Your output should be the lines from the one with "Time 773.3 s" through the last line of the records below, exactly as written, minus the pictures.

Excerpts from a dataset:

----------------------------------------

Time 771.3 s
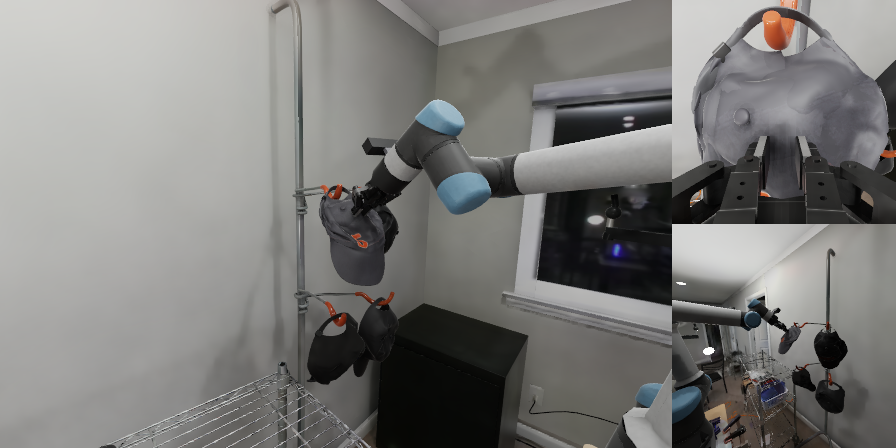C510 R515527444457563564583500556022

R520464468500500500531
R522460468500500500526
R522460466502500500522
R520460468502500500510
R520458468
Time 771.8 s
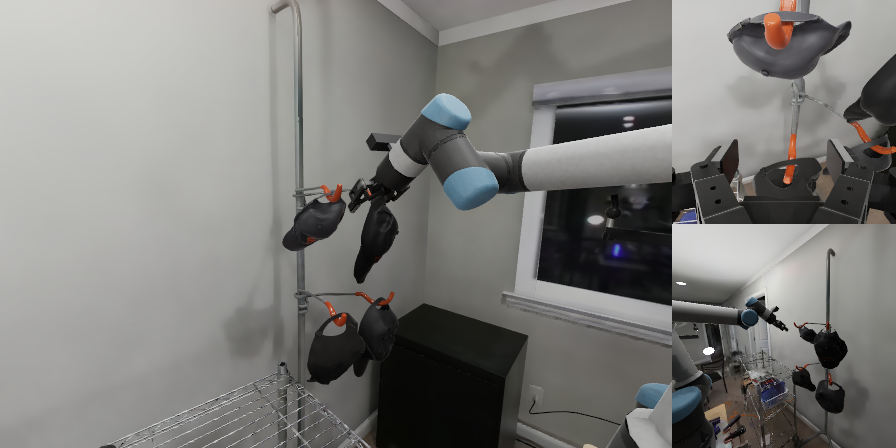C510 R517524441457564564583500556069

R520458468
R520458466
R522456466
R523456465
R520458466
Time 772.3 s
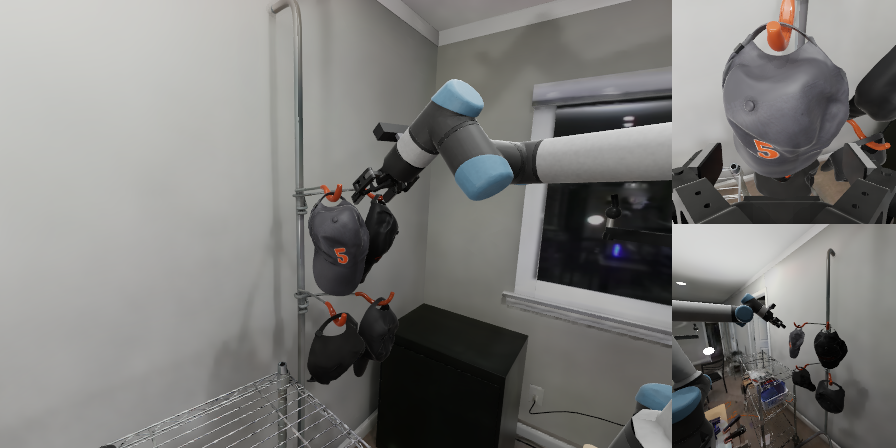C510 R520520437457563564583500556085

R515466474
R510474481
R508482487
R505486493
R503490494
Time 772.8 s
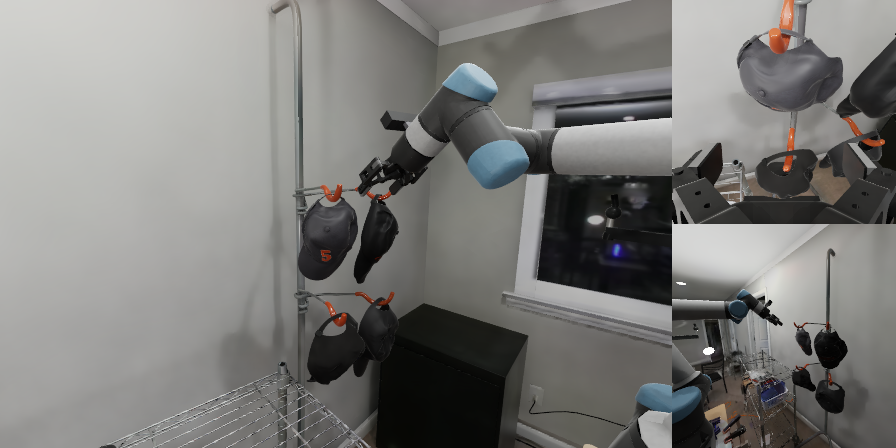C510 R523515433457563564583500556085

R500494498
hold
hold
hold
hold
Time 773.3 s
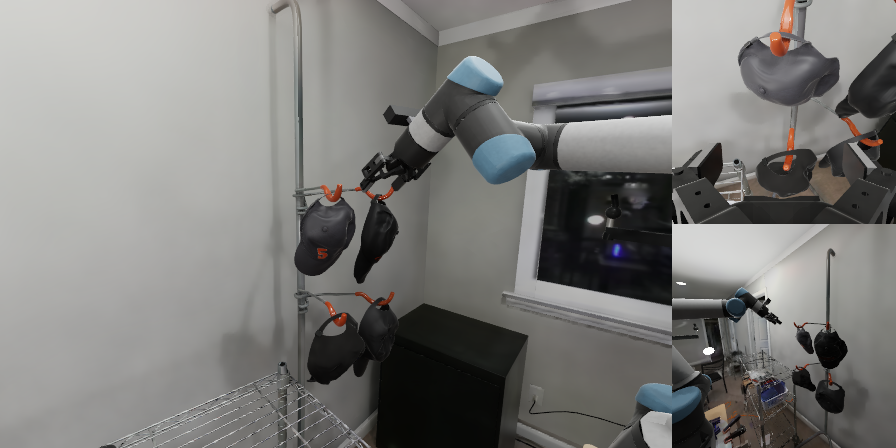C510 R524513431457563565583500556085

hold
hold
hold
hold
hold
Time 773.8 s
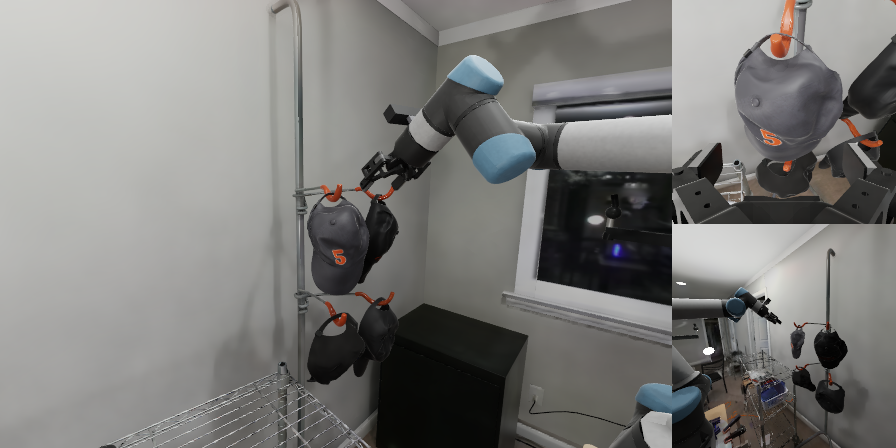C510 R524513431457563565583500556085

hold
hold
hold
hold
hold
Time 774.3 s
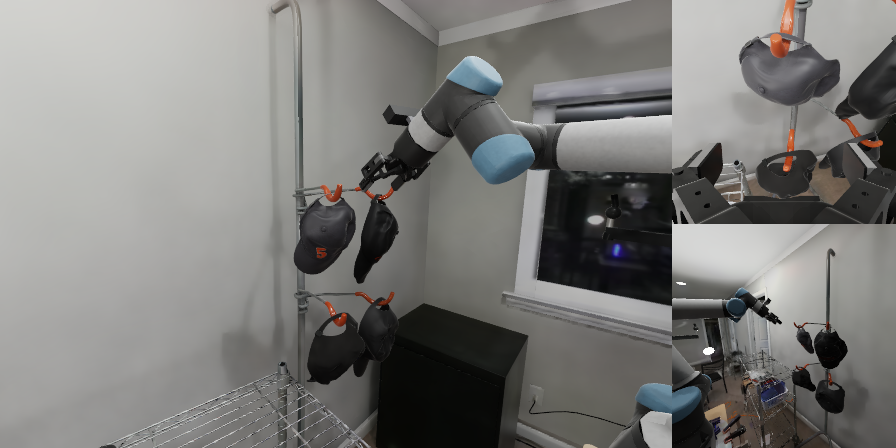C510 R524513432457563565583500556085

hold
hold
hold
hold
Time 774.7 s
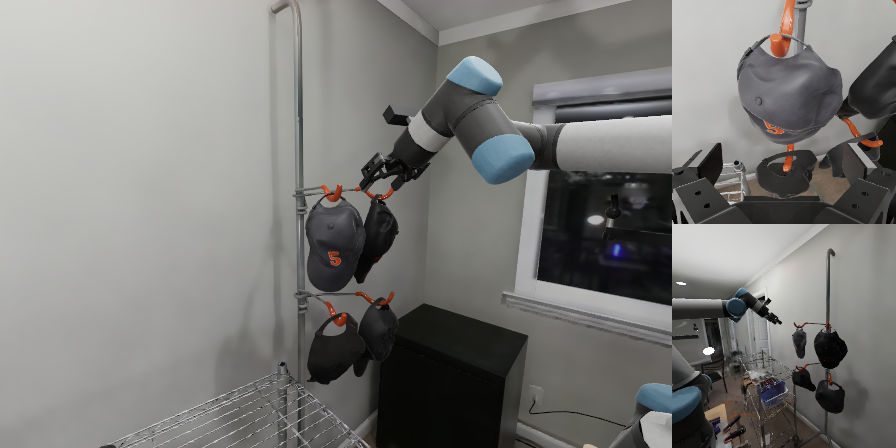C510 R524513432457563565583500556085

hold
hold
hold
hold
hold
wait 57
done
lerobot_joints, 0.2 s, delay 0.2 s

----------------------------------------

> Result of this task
Time 773.3 s
C510 R524513431457563565583500556085

hold
hold
hold
hold
hold
Time 773.8 s
C510 R524513431457563565583500556085

hold
hold
hold
hold
hold
Time 774.3 s
C510 R524513432457563565583500556085

hold
hold
hold
hold
Time 774.7 s
C510 R524513432457563565583500556085

hold
hold
hold
hold
hold
wait 57
done
lerobot_joints, 0.2 s, delay 0.2 s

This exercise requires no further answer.